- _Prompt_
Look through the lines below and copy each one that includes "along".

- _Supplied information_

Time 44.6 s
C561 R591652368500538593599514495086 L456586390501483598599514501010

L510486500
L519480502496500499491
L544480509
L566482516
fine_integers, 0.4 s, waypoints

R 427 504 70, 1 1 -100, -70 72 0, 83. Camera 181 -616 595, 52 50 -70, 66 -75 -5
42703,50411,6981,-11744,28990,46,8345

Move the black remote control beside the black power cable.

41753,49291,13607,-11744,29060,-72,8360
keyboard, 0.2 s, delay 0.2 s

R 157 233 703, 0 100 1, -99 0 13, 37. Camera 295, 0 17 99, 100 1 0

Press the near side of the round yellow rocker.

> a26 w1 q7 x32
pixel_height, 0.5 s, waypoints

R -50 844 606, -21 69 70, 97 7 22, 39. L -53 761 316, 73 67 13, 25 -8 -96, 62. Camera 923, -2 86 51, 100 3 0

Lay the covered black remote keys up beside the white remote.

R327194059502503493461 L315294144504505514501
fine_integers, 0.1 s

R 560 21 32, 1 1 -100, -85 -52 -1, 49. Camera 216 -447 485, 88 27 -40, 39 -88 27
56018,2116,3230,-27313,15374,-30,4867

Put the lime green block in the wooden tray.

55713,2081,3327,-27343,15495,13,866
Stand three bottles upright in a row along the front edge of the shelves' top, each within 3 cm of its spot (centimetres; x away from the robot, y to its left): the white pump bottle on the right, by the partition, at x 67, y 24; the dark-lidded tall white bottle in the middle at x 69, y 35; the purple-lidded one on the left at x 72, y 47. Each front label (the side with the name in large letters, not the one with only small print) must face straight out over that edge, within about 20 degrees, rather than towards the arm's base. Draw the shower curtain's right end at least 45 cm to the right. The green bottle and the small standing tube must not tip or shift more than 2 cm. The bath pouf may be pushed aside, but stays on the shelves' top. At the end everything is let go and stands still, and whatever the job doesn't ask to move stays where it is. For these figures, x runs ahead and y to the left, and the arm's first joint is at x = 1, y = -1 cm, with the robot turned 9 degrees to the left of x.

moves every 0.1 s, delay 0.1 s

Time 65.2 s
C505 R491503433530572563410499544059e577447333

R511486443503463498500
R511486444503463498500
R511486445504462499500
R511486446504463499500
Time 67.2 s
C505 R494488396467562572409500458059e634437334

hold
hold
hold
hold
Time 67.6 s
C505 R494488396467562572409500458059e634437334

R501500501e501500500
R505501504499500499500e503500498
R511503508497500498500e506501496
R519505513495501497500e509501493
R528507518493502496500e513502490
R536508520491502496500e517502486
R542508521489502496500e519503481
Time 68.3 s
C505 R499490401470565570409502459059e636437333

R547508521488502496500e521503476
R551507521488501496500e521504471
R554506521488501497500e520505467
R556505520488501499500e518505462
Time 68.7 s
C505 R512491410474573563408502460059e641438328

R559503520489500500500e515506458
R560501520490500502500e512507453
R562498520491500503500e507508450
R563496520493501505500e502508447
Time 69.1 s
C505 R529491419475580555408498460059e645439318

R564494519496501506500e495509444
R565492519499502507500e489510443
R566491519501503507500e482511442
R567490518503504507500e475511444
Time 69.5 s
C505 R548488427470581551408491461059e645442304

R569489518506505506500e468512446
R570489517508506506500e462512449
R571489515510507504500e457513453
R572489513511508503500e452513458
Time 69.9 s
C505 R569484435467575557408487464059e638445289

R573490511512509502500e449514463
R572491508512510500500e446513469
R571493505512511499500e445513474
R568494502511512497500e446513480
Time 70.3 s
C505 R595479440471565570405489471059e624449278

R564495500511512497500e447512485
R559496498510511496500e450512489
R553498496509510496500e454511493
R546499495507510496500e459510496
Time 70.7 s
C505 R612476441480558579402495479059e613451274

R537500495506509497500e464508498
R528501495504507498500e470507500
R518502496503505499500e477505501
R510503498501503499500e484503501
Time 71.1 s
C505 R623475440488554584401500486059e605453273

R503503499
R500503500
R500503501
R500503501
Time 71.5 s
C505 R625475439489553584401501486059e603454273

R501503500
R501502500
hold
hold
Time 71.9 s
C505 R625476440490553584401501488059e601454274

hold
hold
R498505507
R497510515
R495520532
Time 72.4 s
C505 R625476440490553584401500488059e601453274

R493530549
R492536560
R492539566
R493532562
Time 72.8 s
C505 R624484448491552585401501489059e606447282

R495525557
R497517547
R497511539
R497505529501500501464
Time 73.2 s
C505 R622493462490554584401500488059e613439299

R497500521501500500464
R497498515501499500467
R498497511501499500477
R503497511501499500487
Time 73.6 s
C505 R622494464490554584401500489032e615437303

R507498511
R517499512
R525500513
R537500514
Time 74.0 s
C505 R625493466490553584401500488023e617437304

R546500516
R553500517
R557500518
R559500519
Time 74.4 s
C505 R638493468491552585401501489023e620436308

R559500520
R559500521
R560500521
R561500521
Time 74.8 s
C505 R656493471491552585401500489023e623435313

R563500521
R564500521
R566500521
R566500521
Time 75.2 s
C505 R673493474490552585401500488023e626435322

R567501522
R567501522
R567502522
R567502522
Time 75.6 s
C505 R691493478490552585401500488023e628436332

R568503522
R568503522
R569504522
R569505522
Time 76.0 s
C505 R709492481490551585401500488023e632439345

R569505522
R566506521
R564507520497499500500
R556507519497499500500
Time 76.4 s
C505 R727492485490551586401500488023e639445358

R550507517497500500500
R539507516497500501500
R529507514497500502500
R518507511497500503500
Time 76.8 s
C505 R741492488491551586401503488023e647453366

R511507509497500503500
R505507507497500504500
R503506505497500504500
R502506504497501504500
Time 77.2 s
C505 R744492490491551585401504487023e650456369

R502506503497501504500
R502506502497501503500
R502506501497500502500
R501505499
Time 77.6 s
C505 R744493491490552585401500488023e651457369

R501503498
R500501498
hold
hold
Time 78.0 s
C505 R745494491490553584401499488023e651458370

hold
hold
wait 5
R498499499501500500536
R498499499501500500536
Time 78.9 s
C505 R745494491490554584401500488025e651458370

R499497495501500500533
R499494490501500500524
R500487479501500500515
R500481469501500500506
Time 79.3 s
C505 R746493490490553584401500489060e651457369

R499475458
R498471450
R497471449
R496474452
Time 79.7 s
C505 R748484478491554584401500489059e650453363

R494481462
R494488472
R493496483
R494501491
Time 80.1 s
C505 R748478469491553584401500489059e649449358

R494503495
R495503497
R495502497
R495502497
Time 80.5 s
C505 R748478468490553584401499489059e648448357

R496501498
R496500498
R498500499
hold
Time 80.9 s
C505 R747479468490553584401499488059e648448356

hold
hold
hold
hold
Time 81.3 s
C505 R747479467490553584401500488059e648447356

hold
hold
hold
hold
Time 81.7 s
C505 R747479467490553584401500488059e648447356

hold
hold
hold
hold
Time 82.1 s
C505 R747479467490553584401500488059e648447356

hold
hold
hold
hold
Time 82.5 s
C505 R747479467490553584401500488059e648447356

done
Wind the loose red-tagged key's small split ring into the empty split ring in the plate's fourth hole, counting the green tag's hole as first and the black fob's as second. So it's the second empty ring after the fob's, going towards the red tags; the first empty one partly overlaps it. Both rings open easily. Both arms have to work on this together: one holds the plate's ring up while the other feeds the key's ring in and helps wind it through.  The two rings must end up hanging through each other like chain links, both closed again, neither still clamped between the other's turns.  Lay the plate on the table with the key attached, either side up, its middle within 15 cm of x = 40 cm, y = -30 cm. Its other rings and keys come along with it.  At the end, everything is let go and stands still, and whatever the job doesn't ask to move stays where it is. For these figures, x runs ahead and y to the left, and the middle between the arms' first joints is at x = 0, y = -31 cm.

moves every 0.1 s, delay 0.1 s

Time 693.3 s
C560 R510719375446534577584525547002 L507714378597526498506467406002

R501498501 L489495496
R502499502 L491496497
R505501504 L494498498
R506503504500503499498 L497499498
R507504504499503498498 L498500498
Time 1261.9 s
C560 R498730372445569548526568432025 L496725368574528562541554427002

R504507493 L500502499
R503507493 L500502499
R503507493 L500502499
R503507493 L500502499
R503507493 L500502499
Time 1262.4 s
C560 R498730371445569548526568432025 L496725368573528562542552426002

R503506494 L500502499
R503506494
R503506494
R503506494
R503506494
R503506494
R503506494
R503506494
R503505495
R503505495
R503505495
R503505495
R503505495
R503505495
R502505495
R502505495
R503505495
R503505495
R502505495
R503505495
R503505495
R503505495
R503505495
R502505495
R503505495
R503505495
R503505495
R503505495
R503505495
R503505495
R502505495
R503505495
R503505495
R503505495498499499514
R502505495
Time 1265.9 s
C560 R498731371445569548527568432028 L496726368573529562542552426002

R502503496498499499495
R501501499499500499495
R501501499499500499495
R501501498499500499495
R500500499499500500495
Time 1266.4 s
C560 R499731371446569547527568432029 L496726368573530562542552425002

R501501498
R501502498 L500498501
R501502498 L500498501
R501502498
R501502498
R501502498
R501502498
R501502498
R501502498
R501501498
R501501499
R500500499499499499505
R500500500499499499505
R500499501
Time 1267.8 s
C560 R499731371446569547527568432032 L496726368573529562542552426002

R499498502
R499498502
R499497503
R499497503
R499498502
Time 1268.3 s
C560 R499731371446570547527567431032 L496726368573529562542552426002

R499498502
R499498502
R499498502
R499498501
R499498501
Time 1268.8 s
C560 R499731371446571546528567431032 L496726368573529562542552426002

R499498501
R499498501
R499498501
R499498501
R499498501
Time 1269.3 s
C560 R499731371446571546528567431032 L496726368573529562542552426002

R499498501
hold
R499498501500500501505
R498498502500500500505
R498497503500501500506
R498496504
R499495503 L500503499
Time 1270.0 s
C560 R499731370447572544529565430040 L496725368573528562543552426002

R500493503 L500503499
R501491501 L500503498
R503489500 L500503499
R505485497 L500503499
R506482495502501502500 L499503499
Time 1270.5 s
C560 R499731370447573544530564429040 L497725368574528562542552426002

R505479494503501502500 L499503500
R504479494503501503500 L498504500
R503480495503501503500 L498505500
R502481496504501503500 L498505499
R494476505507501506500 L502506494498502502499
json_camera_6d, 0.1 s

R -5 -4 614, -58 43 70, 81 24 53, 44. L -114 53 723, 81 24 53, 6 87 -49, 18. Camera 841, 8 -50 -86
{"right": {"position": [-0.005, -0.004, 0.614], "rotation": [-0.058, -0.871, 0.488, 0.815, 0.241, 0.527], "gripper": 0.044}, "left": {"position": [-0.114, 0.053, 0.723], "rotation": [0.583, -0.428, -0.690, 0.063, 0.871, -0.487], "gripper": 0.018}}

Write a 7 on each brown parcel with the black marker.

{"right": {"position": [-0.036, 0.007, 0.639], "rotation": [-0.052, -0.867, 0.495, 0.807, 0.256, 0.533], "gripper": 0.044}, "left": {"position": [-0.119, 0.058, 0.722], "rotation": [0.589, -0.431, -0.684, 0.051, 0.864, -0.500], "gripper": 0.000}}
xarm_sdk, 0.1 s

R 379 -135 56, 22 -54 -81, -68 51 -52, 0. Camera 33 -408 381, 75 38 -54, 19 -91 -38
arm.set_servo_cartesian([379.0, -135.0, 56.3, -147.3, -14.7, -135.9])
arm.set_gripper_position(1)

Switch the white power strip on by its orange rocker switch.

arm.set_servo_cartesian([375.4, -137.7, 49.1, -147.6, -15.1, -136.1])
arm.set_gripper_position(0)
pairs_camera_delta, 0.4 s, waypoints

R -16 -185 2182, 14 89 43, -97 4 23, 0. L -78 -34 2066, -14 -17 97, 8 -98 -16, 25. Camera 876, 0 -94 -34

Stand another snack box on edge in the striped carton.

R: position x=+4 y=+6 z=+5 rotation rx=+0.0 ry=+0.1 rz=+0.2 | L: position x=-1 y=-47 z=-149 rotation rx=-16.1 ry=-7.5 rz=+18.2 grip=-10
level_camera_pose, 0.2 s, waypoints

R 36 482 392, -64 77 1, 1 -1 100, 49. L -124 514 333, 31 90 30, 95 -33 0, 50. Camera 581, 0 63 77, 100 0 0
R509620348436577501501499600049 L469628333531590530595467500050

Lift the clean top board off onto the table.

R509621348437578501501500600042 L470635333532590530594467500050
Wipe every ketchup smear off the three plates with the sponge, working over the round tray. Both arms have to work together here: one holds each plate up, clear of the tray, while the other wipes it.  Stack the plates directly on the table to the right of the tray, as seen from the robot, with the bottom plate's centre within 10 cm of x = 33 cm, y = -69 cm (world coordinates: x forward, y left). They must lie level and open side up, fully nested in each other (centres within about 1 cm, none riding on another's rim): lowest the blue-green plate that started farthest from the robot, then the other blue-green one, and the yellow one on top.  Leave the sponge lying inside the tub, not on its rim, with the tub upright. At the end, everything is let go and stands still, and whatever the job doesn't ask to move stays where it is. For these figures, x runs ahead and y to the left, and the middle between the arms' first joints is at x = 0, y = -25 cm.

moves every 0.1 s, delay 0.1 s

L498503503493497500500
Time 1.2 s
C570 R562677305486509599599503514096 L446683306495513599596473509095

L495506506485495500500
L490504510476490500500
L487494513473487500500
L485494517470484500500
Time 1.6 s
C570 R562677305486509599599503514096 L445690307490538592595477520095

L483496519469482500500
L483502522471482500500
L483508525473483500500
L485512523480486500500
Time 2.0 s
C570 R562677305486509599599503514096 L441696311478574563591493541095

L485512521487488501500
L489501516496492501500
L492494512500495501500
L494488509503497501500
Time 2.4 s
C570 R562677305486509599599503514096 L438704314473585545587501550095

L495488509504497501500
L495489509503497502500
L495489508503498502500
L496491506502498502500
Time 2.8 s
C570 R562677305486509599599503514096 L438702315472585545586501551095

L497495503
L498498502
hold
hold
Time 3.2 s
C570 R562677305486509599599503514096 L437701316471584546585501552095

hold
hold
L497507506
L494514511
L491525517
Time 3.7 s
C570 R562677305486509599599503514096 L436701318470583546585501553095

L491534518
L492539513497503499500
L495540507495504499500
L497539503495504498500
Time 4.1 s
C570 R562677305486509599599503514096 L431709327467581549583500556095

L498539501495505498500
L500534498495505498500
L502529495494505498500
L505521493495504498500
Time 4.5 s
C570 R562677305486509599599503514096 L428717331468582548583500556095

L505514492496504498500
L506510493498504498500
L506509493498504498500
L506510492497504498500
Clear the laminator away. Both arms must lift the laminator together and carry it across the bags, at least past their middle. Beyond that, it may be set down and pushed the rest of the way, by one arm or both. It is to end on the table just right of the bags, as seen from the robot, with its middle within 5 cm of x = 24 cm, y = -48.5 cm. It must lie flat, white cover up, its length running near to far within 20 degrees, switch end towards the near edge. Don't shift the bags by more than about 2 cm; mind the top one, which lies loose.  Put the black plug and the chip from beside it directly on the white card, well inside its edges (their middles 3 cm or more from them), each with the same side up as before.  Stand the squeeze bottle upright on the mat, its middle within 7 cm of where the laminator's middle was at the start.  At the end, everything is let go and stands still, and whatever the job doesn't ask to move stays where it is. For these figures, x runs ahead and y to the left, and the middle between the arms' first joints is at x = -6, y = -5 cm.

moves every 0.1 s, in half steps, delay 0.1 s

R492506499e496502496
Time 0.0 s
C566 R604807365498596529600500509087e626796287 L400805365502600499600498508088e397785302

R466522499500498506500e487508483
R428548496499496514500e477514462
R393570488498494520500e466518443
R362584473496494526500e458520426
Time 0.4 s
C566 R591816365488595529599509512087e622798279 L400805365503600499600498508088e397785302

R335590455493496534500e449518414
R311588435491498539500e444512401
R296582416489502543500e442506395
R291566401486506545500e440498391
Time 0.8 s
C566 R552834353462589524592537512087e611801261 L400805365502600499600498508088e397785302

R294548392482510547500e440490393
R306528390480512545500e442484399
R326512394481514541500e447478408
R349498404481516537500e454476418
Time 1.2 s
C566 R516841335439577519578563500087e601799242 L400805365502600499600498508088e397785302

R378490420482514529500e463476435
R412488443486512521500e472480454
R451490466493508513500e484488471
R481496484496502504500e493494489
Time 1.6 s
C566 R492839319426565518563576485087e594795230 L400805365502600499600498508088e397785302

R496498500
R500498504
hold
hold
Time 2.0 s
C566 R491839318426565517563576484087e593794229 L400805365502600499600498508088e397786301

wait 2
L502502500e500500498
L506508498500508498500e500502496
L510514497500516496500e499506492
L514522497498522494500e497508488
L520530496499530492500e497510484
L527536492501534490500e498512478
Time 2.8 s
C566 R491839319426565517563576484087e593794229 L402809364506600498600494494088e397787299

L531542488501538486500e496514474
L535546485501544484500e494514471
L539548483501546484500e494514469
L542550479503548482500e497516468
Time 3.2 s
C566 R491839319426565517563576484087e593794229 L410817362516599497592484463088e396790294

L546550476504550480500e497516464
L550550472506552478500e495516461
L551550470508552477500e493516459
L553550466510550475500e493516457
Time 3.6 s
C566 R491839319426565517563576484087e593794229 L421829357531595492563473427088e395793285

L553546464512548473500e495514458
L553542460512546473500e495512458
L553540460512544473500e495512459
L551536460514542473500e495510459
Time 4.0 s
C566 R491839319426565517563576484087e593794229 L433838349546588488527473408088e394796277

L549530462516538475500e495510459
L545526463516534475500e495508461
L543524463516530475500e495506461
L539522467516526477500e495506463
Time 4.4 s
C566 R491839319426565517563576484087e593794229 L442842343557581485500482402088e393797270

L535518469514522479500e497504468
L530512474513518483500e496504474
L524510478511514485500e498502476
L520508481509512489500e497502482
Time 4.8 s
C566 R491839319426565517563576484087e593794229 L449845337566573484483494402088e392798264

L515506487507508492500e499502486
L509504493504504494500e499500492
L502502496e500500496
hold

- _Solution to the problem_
Stand three bottles upright in a row along the front edge of the shelves' top, each within 3 cm of its spot (centimetres; x away from the robot, y to its left): the white pump bottle on the right, by the partition, at x 67, y 24; the dark-lidded tall white bottle in the middle at x 69, y 35; the purple-lidded one on the left at x 72, y 47. Each front label (the side with the name in large letters, not the one with only small print) must face straight out over that edge, within about 20 degrees, rather than towards the arm's base. Draw the shower curtain's right end at least 45 cm to the right. The green bottle and the small standing tube must not tip or shift more than 2 cm. The bath pouf may be pushed aside, but stays on the shelves' top. At the end everything is let go and stands still, and whatever the job doesn't ask to move stays where it is. For these figures, x runs ahead and y to the left, and the arm's first joint is at x = 1, y = -1 cm, with the robot turned 9 degrees to the left of x.
Wind the loose red-tagged key's small split ring into the empty split ring in the plate's fourth hole, counting the green tag's hole as first and the black fob's as second. So it's the second empty ring after the fob's, going towards the red tags; the first empty one partly overlaps it. Both rings open easily. Both arms have to work on this together: one holds the plate's ring up while the other feeds the key's ring in and helps wind it through.  The two rings must end up hanging through each other like chain links, both closed again, neither still clamped between the other's turns.  Lay the plate on the table with the key attached, either side up, its middle within 15 cm of x = 40 cm, y = -30 cm. Its other rings and keys come along with it.  At the end, everything is let go and stands still, and whatever the job doesn't ask to move stays where it is. For these figures, x runs ahead and y to the left, and the middle between the arms' first joints is at x = 0, y = -31 cm.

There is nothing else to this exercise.